Exactly the way it’d been since Melinda could remember. She’d even taken her first steps here. Busher family legend said she’d reached for a tulip to pick, unaware of the rarity of bulb flowers in a Buffalo spring.
“Honey, I called you for a reason.” She heard the slight quaver in his voice, saw the deep lines around his mouth.
“Grandpa, you don’t have to explain. I told you I’d come whenever you needed me, and I meant it. I’m just sorry I didn’t come sooner.”
The truth was, she’d had to convince Senator Hodges that she’d only be gone two weeks. Thank God it wasn’t an election year or she’d never have gotten this vacation time. Since she’d taken over as head speechwriter for the senator, she’d had exactly one week off.
When Grammy died.
“You have your own life, Melinda. I don’t expect you to drop everything for me. You know that, honey.” He raked up the clippings from the azaleas and stooped to put them in the black plastic bag.
“Let me help you, Grandpa.”
Together they finished the rest of the job, and within twenty minutes were inside the warm kitchen.

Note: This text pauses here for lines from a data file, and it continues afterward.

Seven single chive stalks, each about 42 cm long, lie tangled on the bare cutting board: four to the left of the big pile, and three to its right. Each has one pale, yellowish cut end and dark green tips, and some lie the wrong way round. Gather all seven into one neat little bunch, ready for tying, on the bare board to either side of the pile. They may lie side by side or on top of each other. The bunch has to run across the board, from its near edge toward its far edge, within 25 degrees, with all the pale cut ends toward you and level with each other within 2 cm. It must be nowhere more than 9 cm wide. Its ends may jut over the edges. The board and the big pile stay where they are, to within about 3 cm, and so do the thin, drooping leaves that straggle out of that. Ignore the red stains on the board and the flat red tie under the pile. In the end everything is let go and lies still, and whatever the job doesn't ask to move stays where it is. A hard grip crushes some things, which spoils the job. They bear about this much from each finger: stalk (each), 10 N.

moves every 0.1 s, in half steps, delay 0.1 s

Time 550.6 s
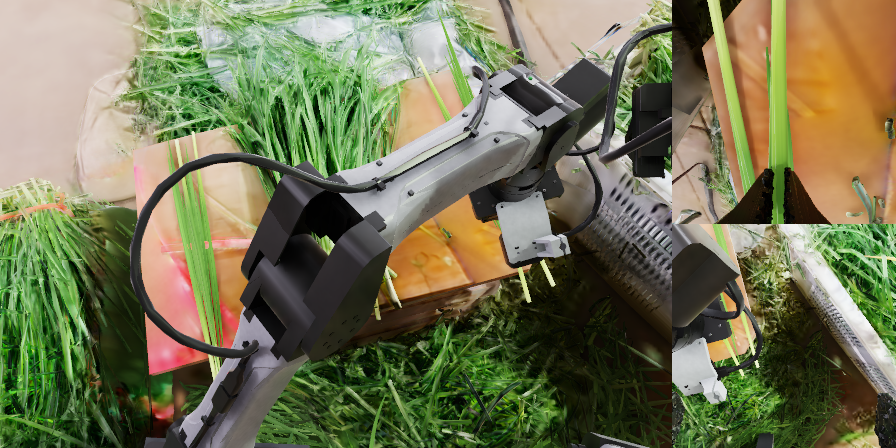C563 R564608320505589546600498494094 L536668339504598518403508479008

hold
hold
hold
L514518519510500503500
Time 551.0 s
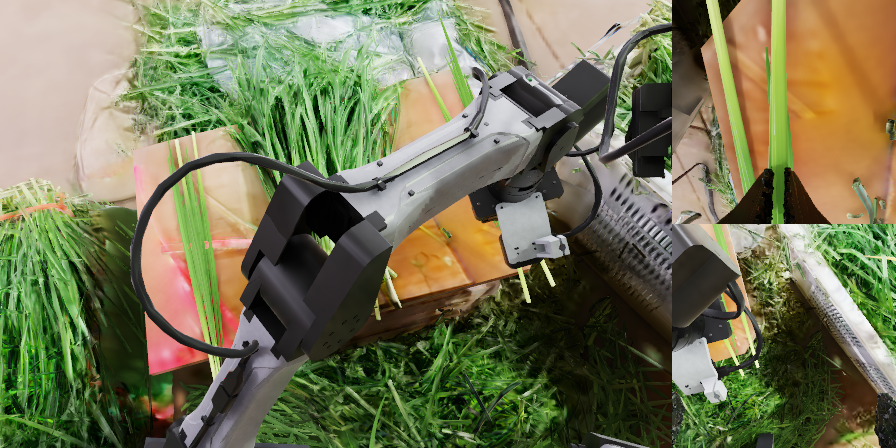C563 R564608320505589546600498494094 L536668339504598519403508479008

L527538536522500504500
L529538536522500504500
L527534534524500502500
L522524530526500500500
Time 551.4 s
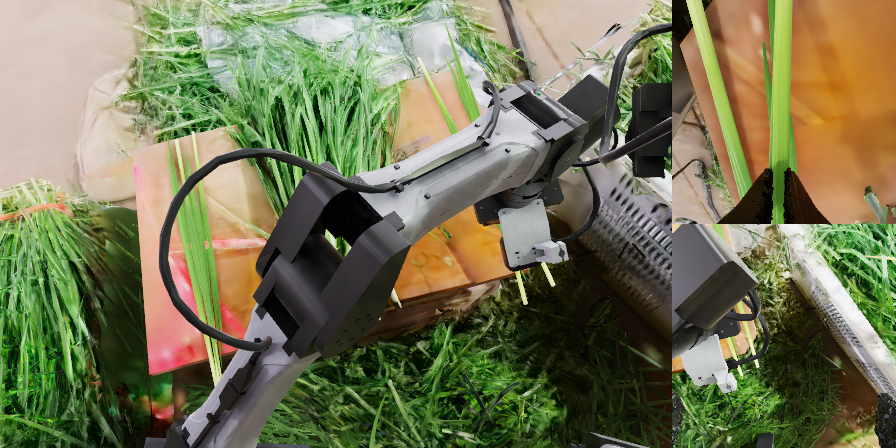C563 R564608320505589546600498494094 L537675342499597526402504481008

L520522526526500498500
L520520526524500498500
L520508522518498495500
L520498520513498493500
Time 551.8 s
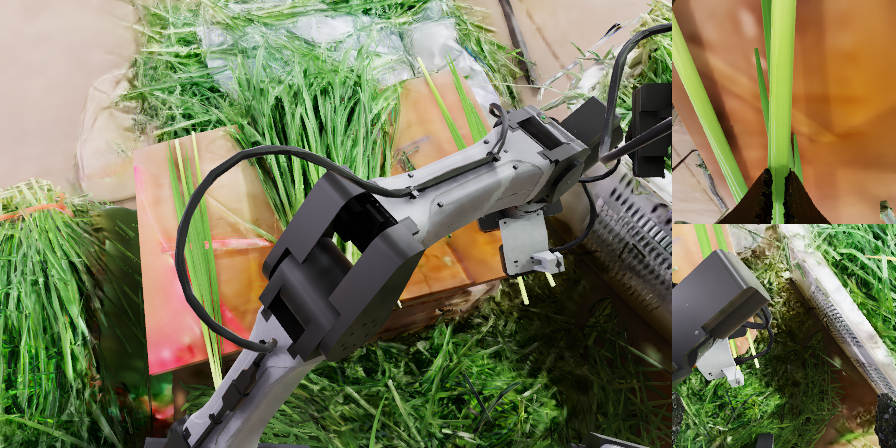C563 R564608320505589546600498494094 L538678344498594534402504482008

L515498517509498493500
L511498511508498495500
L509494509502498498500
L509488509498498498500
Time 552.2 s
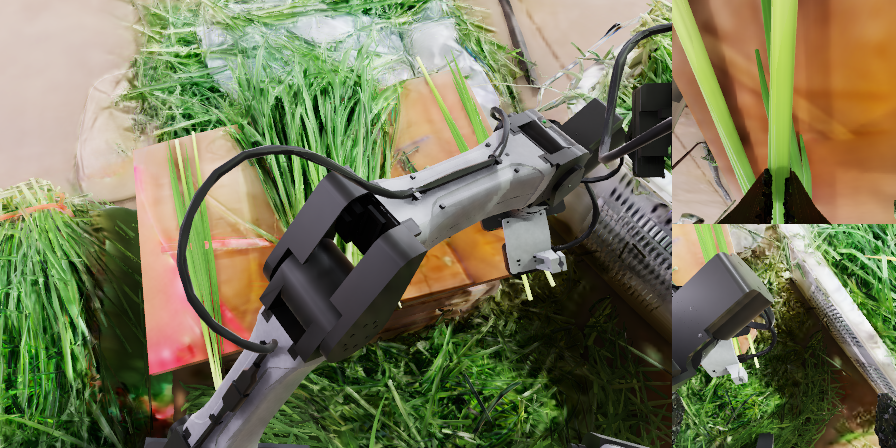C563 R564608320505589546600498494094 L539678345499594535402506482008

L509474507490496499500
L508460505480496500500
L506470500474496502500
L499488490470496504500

The kitchen was home to Melinda ever since Grandpa and Grammy moved into the large suburban house in the 1970s.
Hot coffee steamed from Grammy’s chipped ceramic mugs that Melinda set on the table in front of them.
“Your Grammy was always closest to you, Melinda, even more so than she was to your father or Lille.” Jack’s hands tightened around his mug.
“We don’t have to talk about this, Grandpa.” Sad conversations weren’t good for Grandpa Jack. Not in his deep state of grief.
“Yes, my dear, we do. Now let me finish.”
He covered Melinda’s hand with his, and a lifetime of Grandpa Jack conversations flooded through her heart at the contact. Tears seeped from her eyes but she remained silent.
This isn’t about you, Melinda. Be strong for Grandpa Jack.
“As close as Grammy was to you, my dear, she didn’t share everything. We didn’t share everything, not with anyone, really.”
Melinda sucked in a breath. Now what? She was going to find out she had long-lost sisters or brothers? The family had a fortune from bootlegging that they’d kept in Swiss accounts?
Grandpa Jack appeared oblivious to her thoughts.
“As you may remember, we married after the war, here in Buffalo.” Grandpa Jack looked out the kitchen window and as much as Melinda wanted to follow his gaze, she couldn’t stop staring at his face.
What was he going to tell her?
“But that’s not where the story started. Your father was born in 1944.” Melinda heard Grandpa’s words but still didn’t follow him.
“Yes, so he’s sixty-three.”
“And your aunt Lille’s one year older than he is.”
“Sixty-four.” As she did the math, Melinda realized that Aunt Lille seemed much younger than her years. But surely this wasn’t why Grandpa Jack was going through the family timelines.
“And your Grammy and I were married for—”
“Sixty-one years,” Melinda finished for him.